"Organized Psuedolegal Commercial Arguments" (or OPCAs) are a form of facetious arguments made by litigants and would-be political scholars that they are not under the rule or jurisdiction of law. The basic belief is that only certain forms of law are valid, either "natural law" or "contract law", and that by using a series of technicalities, a person can exempt themselves from answering to the legal system. The OPCAs are most popular in the English speaking world, and vary from country to country: some of them are specific to one country, such as the The Ohio argument against federal income taxes, while others such as the Freeman on the land arguments are based on ideas of "natural rights". There are a number of these theories, and there will probably be more oozing out of the woodwork of the internet. Rather than go into the history and details of all of them, I will encapsulate what they have in common.
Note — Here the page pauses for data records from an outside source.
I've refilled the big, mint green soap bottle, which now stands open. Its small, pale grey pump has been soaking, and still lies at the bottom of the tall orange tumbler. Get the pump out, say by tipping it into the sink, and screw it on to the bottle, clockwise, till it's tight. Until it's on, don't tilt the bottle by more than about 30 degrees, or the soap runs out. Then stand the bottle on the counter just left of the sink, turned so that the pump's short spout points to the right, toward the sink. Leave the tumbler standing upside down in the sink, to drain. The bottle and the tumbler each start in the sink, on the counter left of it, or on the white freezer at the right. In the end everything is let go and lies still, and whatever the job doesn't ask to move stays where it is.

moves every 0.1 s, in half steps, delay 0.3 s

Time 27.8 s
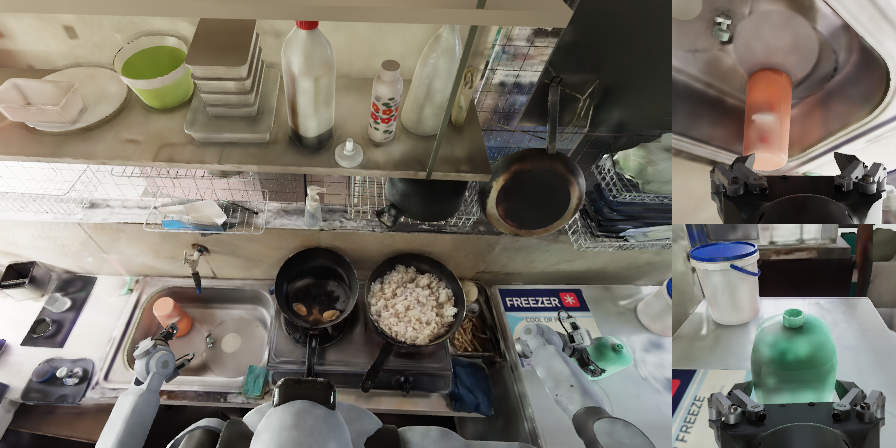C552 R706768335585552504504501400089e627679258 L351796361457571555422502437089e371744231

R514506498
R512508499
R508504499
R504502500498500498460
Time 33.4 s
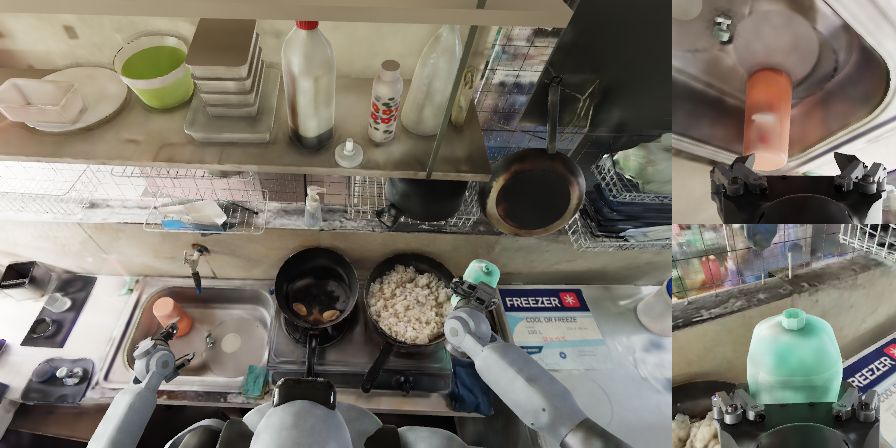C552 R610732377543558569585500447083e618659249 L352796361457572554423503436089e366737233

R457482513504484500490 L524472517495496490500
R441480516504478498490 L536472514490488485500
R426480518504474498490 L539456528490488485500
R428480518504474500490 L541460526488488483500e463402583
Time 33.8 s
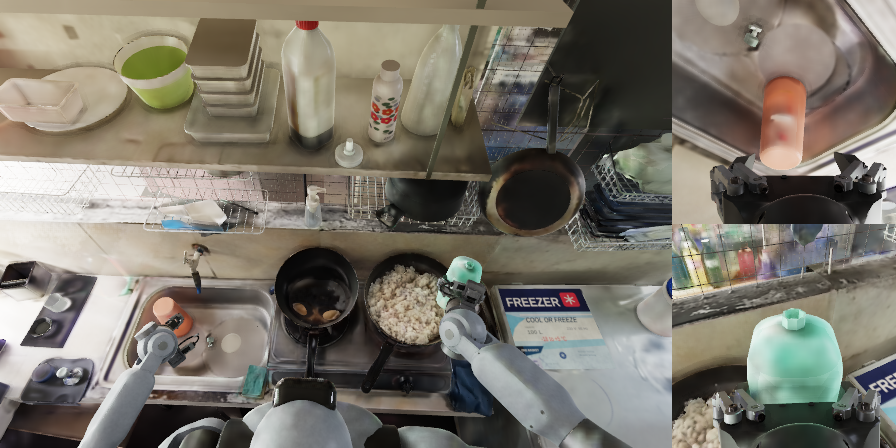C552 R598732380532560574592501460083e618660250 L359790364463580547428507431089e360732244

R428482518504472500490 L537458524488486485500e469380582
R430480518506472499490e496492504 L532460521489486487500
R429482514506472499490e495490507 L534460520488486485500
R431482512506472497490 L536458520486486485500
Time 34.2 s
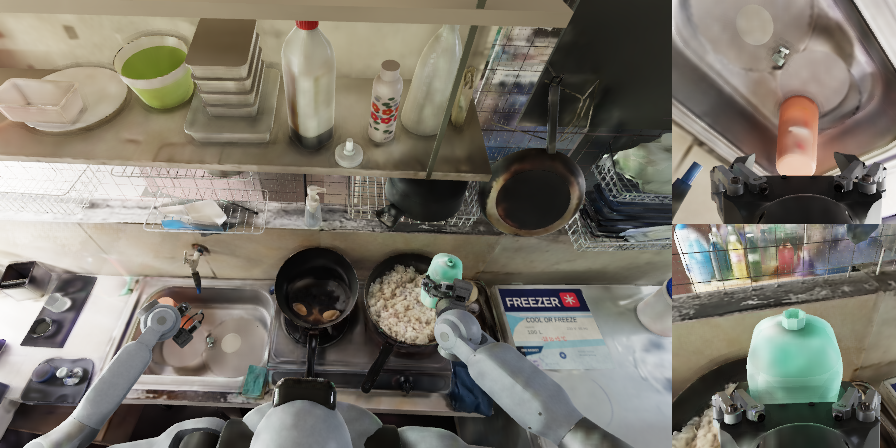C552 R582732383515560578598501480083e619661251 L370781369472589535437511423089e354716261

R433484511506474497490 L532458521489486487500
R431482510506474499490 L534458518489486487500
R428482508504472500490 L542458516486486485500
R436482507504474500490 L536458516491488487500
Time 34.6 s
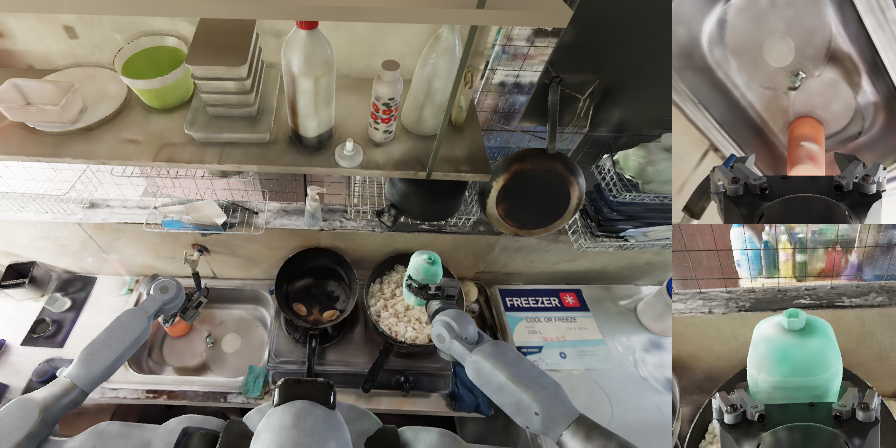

Most of the arguments start from what is a valid philosophical question about the nature of legal authority. One of the basic ideas of the modern world is that society and government only exist through the consent of the governed, and the laws and governments are not absolute, abstract entities, but something that societies generate through an ongoing process of dialogue and reasoning. And it has been established in the 20th century that there is a duty of conscience, that sometimes people have to look beyond the stated laws to do what is right. Without Civil Disobedience the United States would have never had progress in civil rights.

So does the OPCA movement have a point? Are they post-modernistic defenders of the rights of the individual against the language games that are law and society? The problem is that they are not, and in fact are the opposite. Rather than being a critique of the series of legal entities and fictions that hold up the law, the OPCA advocates just seek to replace them with other entities and fictions. Rather than trying to further a rational dialogue about the rights of the individual versus the rights of society, OPCA replaces them with a different type of magic. Some of the major OPCA positions, for example, are that a court with a gold-fringed flag in it is not a real court or that children's "birth" certificate is really a "berth" certificate declaring them a ship. It goes on and on like this: most of OPCA comes down to saying "Nuh-uh! I had my fingers crossed". It is the type of rules lawyering that goes on when an eight year old is losing at Monopoly.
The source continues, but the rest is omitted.